Computable Univariate To Polynomial

Conversions between computable univariate polynomials and mathlib Polynomial.

def Polynomial.toImpl {R : Type u_1} [Semiring R] (p : Polynomial R) : CompPoly.CPolynomial.Raw R

Convert a mathlib Polynomial to a CPolynomial.Raw by extracting coefficients up to the degree.

noncomputable def CompPoly.CPolynomial.Raw.toPoly {R : Type u_1} [Semiring R] (p : Raw R) : Polynomial R

Convert a CPolynomial.Raw to a (mathlib) Polynomial.

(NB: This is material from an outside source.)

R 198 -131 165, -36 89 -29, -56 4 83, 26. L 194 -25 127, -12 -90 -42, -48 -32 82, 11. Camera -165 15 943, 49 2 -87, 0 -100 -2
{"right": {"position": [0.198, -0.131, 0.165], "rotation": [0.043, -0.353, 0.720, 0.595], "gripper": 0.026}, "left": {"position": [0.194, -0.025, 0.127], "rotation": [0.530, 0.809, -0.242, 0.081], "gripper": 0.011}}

noncomputable def CompPoly.CPolynomial.Raw.toPoly' {R : Type u_1} [Semiring R] (p : Raw R) : Polynomial R

Alternative definition of toPoly using Finsupp; currently unused.

noncomputable def CompPoly.CPolynomial.toPoly {R : Type u_1} [Zero R] [Semiring R] (p : CPolynomial R) : Polynomial R

Convert a canonical polynomial to a (mathlib) Polynomial.

def CompPoly.CPolynomial.Raw.ofPoly {R : Type u_1} [Semiring R] (p : Polynomial R) : Raw R

Alias of Polynomial.toImpl.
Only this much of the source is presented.